Despite the observation that many of the variant enzymes fold and exit the ER, a surprising number exhibited defects in proteolytic processing, suggesting an impairment in reaching their final destination in the lysosome. We hypothesize that at least some of these variant α-iduronidases are prone to aggregation and entrapment within the post-ER secretory apparatus. This is consistent with the early observations made by Brooks and Hopwood on a more limited set of variants that were functionally characterized in CHO cells^17,24. Our attempts to visualize the localization of the overexpressed enzyme were not successful, however, and other approaches to define the mechanisms that lead to possible post-ER aggregation are being explored.
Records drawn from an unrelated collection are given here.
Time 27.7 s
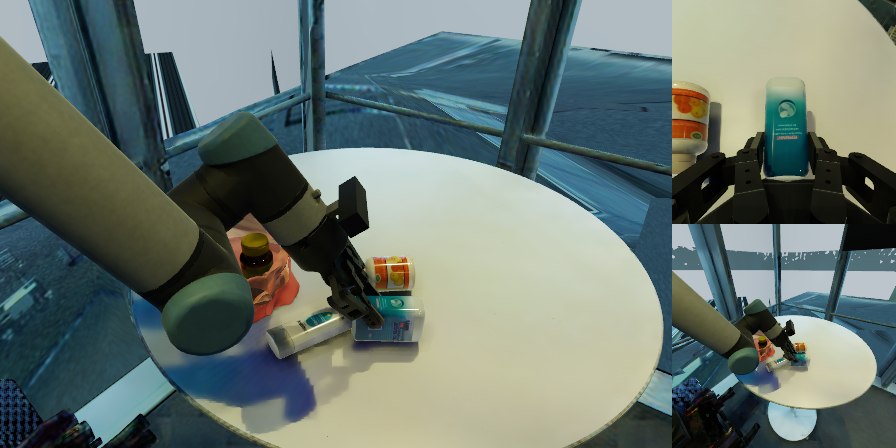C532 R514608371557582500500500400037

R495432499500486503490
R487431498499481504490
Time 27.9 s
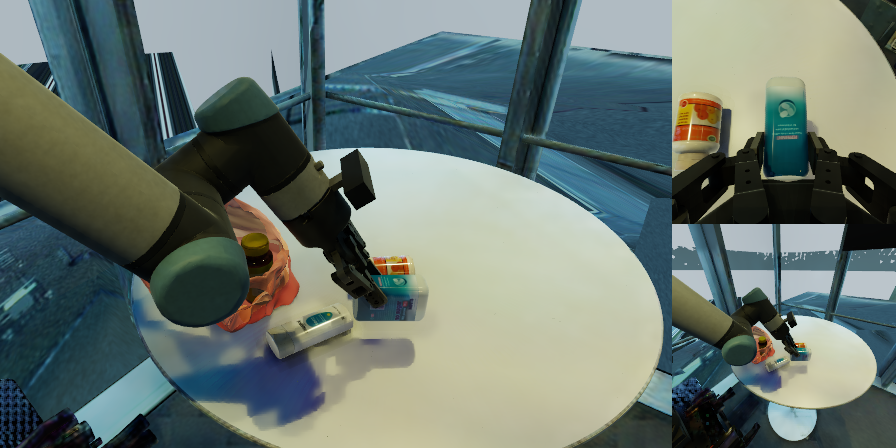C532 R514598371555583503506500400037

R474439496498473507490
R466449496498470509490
Collectively, our biochemical studies on the p.Leu526Pro variant do suggest that the structural changes caused by this and other variants make the enzyme more prone to aggregation. The cellular factors that dictate where this aggregation takes place within the secretory pathway, if any, are still unknown but of interest to understand as their manipulation may represent a therapeutic strategic to allow more enzyme to reach the lysosome.
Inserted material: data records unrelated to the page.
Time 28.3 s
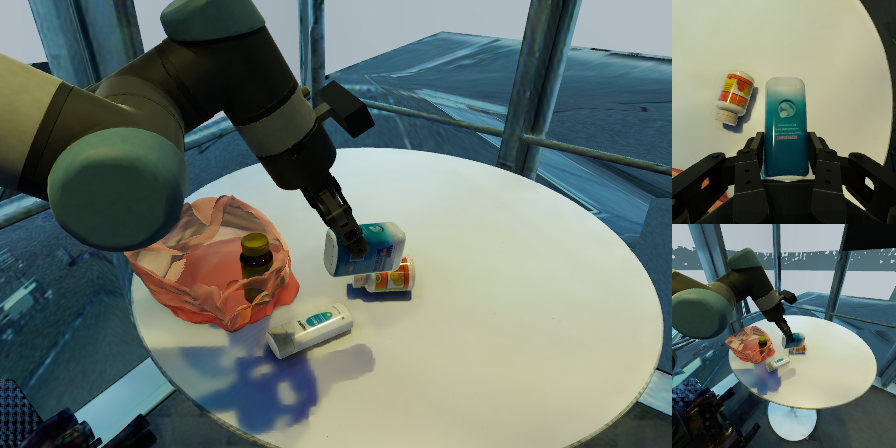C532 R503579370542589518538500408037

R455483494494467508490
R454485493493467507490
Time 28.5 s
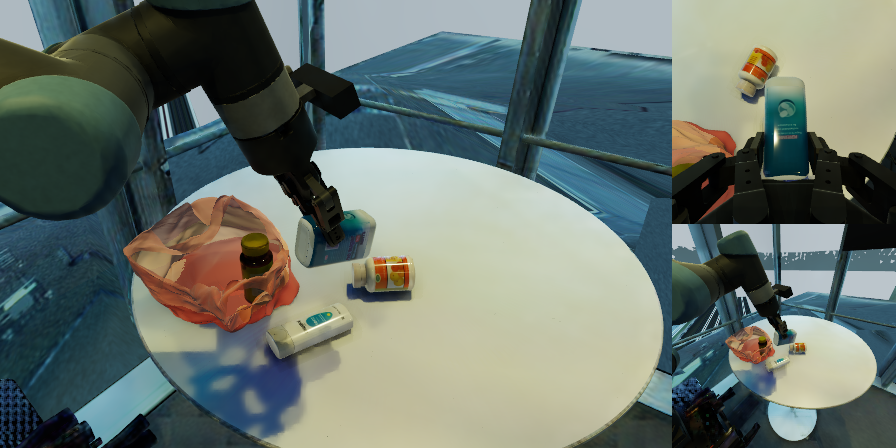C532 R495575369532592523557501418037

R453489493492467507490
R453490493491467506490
Considerable effort was directed towards understanding the impact of the p.Leu526Pro variant on α-iduronidase function. This variant has been identified in patients with very attenuated MPS I^4,18,19 but exhibited an RSA value within the non-disease-causing range, presenting a challenge for the current platform and highlighting the need for other functional studies to fully characterize its impact. We believe caution is warranted for certain variants when proteolytic processing of the variant enzyme is poor but the RSA value falls above the ~5% value, as it is possible some of these variant enzymes fail to efficiently traffic to the lysosome and can lead to the development of intralysosomal GAG storage (and ultimately, disease) despite substantial residual catalytic function. Numerous patients with p.Leu526Pro in trans with pathogenic variants exhibit only mild elevations of the UA-HNAc(1S) NRE fragment in urine, significantly lower than the elevations observed in MPS I patients with classically defined attenuated or severe phenotypes. Variants like p.Leu526Pro may also exert distinct overall clinical impacts on patients depending on the identity of the second variant, presence of multiple variants on the same allele, or their genomic background.

In summary, we present a new functional platform for the characterization of IDUA variants identified by newborn screening and uncover new features on how these variants impact enzyme function. The guidance provided by this functional work can assist genetics providers in making informed medical management decisions following positive newborn screens.